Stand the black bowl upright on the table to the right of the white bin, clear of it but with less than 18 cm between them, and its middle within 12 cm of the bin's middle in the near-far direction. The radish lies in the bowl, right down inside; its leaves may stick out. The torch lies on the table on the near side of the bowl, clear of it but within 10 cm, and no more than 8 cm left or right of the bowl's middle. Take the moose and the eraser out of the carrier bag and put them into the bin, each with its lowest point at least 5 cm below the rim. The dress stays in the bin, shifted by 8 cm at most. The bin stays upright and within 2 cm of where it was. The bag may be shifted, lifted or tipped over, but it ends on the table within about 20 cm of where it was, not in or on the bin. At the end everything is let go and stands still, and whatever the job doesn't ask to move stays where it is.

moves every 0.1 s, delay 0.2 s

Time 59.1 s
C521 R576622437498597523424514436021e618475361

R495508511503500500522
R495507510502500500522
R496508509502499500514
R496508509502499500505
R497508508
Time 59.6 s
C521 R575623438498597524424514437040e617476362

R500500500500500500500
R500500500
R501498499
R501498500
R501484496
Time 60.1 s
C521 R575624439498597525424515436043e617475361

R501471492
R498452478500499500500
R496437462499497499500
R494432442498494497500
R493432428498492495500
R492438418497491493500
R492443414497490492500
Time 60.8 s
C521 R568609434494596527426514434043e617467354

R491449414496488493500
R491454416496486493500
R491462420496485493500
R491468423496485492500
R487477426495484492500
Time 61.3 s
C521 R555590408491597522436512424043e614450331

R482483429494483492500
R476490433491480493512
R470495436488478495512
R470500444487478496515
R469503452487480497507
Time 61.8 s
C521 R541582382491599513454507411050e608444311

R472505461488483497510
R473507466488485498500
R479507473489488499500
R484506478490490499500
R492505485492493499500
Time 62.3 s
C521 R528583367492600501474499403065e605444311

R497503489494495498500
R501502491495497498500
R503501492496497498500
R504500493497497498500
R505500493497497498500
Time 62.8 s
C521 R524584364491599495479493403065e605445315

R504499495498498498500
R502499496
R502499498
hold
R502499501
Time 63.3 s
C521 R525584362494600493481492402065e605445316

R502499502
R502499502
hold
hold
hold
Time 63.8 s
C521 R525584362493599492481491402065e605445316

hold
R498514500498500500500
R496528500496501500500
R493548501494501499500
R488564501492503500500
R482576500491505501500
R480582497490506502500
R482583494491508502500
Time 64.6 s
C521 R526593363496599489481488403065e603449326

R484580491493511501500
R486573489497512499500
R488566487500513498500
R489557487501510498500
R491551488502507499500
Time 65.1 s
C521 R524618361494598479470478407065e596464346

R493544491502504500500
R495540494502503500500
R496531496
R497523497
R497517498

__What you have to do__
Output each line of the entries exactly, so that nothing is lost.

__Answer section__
Stand the black bowl upright on the table to the right of the white bin, clear of it but with less than 18 cm between them, and its middle within 12 cm of the bin's middle in the near-far direction. The radish lies in the bowl, right down inside; its leaves may stick out. The torch lies on the table on the near side of the bowl, clear of it but within 10 cm, and no more than 8 cm left or right of the bowl's middle. Take the moose and the eraser out of the carrier bag and put them into the bin, each with its lowest point at least 5 cm below the rim. The dress stays in the bin, shifted by 8 cm at most. The bin stays upright and within 2 cm of where it was. The bag may be shifted, lifted or tipped over, but it ends on the table within about 20 cm of where it was, not in or on the bin. At the end everything is let go and stands still, and whatever the job doesn't ask to move stays where it is.

moves every 0.1 s, delay 0.2 s

Time 59.1 s
C521 R576622437498597523424514436021e618475361

R495508511503500500522
R495507510502500500522
R496508509502499500514
R496508509502499500505
R497508508
Time 59.6 s
C521 R575623438498597524424514437040e617476362

R500500500500500500500
R500500500
R501498499
R501498500
R501484496
Time 60.1 s
C521 R575624439498597525424515436043e617475361

R501471492
R498452478500499500500
R496437462499497499500
R494432442498494497500
R493432428498492495500
R492438418497491493500
R492443414497490492500
Time 60.8 s
C521 R568609434494596527426514434043e617467354

R491449414496488493500
R491454416496486493500
R491462420496485493500
R491468423496485492500
R487477426495484492500
Time 61.3 s
C521 R555590408491597522436512424043e614450331

R482483429494483492500
R476490433491480493512
R470495436488478495512
R470500444487478496515
R469503452487480497507
Time 61.8 s
C521 R541582382491599513454507411050e608444311

R472505461488483497510
R473507466488485498500
R479507473489488499500
R484506478490490499500
R492505485492493499500
Time 62.3 s
C521 R528583367492600501474499403065e605444311

R497503489494495498500
R501502491495497498500
R503501492496497498500
R504500493497497498500
R505500493497497498500
Time 62.8 s
C521 R524584364491599495479493403065e605445315

R504499495498498498500
R502499496
R502499498
hold
R502499501
Time 63.3 s
C521 R525584362494600493481492402065e605445316

R502499502
R502499502
hold
hold
hold
Time 63.8 s
C521 R525584362493599492481491402065e605445316

hold
R498514500498500500500
R496528500496501500500
R493548501494501499500
R488564501492503500500
R482576500491505501500
R480582497490506502500
R482583494491508502500
Time 64.6 s
C521 R526593363496599489481488403065e603449326

R484580491493511501500
R486573489497512499500
R488566487500513498500
R489557487501510498500
R491551488502507499500
Time 65.1 s
C521 R524618361494598479470478407065e596464346

R493544491502504500500
R495540494502503500500
R496531496
R497523497
R497517498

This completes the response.